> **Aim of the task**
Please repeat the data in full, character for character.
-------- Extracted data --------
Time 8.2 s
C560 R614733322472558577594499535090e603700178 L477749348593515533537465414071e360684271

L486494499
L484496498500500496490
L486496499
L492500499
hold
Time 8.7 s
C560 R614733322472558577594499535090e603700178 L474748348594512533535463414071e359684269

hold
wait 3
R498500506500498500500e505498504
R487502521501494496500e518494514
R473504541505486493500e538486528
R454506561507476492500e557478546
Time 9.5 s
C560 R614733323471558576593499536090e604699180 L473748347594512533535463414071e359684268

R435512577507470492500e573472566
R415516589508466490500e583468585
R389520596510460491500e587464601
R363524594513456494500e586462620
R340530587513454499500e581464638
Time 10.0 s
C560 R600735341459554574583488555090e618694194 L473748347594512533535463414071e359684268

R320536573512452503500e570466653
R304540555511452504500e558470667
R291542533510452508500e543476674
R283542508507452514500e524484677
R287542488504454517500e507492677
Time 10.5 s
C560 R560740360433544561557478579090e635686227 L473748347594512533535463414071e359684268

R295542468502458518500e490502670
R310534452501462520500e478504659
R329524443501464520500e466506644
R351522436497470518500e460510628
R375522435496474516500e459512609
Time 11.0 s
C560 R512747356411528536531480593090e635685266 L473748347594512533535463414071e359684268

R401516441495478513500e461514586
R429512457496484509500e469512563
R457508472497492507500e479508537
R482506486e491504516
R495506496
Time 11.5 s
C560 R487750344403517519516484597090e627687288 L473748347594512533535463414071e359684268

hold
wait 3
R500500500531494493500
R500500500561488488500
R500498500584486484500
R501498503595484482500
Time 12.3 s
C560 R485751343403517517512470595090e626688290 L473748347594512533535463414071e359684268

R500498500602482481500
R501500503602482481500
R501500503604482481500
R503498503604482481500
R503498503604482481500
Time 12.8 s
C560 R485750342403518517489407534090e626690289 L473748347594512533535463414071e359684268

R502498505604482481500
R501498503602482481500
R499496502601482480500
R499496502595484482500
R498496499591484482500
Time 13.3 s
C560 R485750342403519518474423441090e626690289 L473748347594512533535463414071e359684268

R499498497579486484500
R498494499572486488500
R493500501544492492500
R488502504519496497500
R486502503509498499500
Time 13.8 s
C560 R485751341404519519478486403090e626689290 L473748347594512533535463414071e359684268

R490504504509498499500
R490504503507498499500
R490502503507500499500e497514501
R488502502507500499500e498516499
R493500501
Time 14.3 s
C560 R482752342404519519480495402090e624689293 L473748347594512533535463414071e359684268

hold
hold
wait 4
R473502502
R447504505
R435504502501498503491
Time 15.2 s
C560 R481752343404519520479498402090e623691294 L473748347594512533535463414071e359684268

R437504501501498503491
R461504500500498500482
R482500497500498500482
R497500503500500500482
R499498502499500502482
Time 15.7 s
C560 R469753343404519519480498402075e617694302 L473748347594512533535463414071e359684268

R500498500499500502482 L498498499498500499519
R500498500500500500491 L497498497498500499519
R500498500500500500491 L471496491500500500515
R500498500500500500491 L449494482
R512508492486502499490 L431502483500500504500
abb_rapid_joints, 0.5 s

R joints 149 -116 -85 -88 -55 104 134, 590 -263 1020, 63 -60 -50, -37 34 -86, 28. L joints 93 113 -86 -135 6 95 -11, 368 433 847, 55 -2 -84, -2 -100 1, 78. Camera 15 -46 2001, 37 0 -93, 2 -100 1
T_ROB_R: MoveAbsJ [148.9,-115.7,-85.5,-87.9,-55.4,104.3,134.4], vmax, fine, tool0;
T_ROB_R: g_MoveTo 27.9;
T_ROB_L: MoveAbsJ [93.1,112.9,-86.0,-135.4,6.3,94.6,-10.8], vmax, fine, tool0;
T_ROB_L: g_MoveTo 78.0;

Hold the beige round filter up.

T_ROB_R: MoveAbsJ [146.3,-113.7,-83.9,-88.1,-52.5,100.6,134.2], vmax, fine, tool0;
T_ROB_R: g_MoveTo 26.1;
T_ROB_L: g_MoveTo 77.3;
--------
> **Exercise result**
Time 8.2 s
C560 R614733322472558577594499535090e603700178 L477749348593515533537465414071e360684271

L486494499
L484496498500500496490
L486496499
L492500499
hold
Time 8.7 s
C560 R614733322472558577594499535090e603700178 L474748348594512533535463414071e359684269

hold
wait 3
R498500506500498500500e505498504
R487502521501494496500e518494514
R473504541505486493500e538486528
R454506561507476492500e557478546
Time 9.5 s
C560 R614733323471558576593499536090e604699180 L473748347594512533535463414071e359684268

R435512577507470492500e573472566
R415516589508466490500e583468585
R389520596510460491500e587464601
R363524594513456494500e586462620
R340530587513454499500e581464638
Time 10.0 s
C560 R600735341459554574583488555090e618694194 L473748347594512533535463414071e359684268

R320536573512452503500e570466653
R304540555511452504500e558470667
R291542533510452508500e543476674
R283542508507452514500e524484677
R287542488504454517500e507492677
Time 10.5 s
C560 R560740360433544561557478579090e635686227 L473748347594512533535463414071e359684268

R295542468502458518500e490502670
R310534452501462520500e478504659
R329524443501464520500e466506644
R351522436497470518500e460510628
R375522435496474516500e459512609
Time 11.0 s
C560 R512747356411528536531480593090e635685266 L473748347594512533535463414071e359684268

R401516441495478513500e461514586
R429512457496484509500e469512563
R457508472497492507500e479508537
R482506486e491504516
R495506496
Time 11.5 s
C560 R487750344403517519516484597090e627687288 L473748347594512533535463414071e359684268

hold
wait 3
R500500500531494493500
R500500500561488488500
R500498500584486484500
R501498503595484482500
Time 12.3 s
C560 R485751343403517517512470595090e626688290 L473748347594512533535463414071e359684268

R500498500602482481500
R501500503602482481500
R501500503604482481500
R503498503604482481500
R503498503604482481500
Time 12.8 s
C560 R485750342403518517489407534090e626690289 L473748347594512533535463414071e359684268

R502498505604482481500
R501498503602482481500
R499496502601482480500
R499496502595484482500
R498496499591484482500
Time 13.3 s
C560 R485750342403519518474423441090e626690289 L473748347594512533535463414071e359684268

R499498497579486484500
R498494499572486488500
R493500501544492492500
R488502504519496497500
R486502503509498499500
Time 13.8 s
C560 R485751341404519519478486403090e626689290 L473748347594512533535463414071e359684268

R490504504509498499500
R490504503507498499500
R490502503507500499500e497514501
R488502502507500499500e498516499
R493500501
Time 14.3 s
C560 R482752342404519519480495402090e624689293 L473748347594512533535463414071e359684268

hold
hold
wait 4
R473502502
R447504505
R435504502501498503491
Time 15.2 s
C560 R481752343404519520479498402090e623691294 L473748347594512533535463414071e359684268

R437504501501498503491
R461504500500498500482
R482500497500498500482
R497500503500500500482
R499498502499500502482
Time 15.7 s
C560 R469753343404519519480498402075e617694302 L473748347594512533535463414071e359684268

R500498500499500502482 L498498499498500499519
R500498500500500500491 L497498497498500499519
R500498500500500500491 L471496491500500500515
R500498500500500500491 L449494482
R512508492486502499490 L431502483500500504500
abb_rapid_joints, 0.5 s

R joints 149 -116 -85 -88 -55 104 134, 590 -263 1020, 63 -60 -50, -37 34 -86, 28. L joints 93 113 -86 -135 6 95 -11, 368 433 847, 55 -2 -84, -2 -100 1, 78. Camera 15 -46 2001, 37 0 -93, 2 -100 1
T_ROB_R: MoveAbsJ [148.9,-115.7,-85.5,-87.9,-55.4,104.3,134.4], vmax, fine, tool0;
T_ROB_R: g_MoveTo 27.9;
T_ROB_L: MoveAbsJ [93.1,112.9,-86.0,-135.4,6.3,94.6,-10.8], vmax, fine, tool0;
T_ROB_L: g_MoveTo 78.0;

Hold the beige round filter up.

T_ROB_R: MoveAbsJ [146.3,-113.7,-83.9,-88.1,-52.5,100.6,134.2], vmax, fine, tool0;
T_ROB_R: g_MoveTo 26.1;
T_ROB_L: g_MoveTo 77.3;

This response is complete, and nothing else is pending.